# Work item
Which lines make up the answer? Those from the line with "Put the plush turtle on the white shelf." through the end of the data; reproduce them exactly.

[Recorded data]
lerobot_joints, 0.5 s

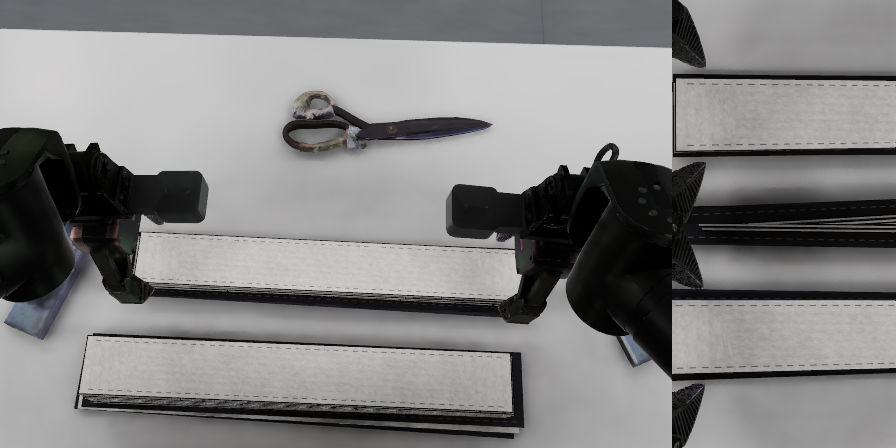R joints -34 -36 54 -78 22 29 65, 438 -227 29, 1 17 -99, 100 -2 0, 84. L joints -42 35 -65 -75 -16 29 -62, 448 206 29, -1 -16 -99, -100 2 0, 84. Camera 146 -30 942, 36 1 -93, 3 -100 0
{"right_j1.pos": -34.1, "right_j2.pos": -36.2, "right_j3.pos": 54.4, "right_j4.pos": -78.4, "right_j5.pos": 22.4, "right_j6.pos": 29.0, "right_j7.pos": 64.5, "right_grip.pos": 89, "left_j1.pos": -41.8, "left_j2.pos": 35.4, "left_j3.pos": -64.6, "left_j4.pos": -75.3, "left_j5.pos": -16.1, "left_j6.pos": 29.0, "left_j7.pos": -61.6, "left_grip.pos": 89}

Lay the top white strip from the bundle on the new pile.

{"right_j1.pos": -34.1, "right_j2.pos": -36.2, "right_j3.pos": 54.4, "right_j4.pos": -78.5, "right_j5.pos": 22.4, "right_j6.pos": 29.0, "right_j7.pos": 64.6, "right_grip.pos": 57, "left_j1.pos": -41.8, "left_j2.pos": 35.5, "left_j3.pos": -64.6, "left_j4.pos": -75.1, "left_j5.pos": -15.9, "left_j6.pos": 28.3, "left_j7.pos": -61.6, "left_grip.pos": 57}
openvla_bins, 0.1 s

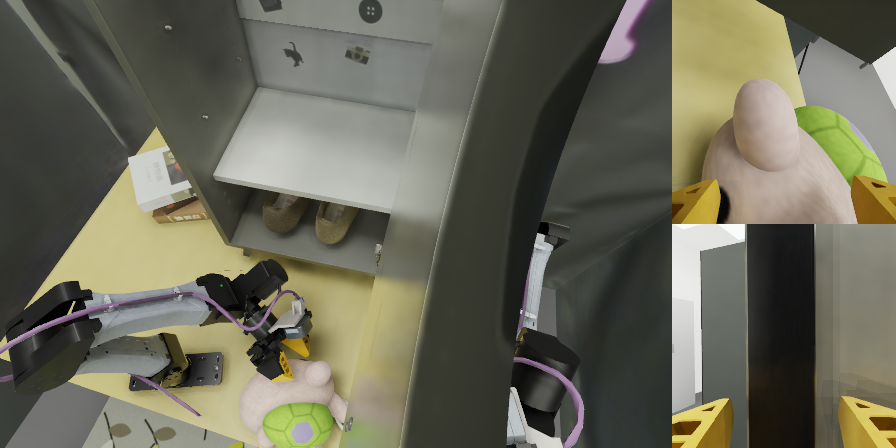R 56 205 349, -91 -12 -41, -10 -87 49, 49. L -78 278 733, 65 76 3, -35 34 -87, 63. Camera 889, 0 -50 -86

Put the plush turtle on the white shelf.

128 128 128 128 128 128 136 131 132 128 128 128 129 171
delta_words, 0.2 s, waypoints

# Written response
Put the plush turtle on the white shelf.

128 128 128 128 128 128 136 131 132 128 128 128 129 171
delta_words, 0.2 s, waypoints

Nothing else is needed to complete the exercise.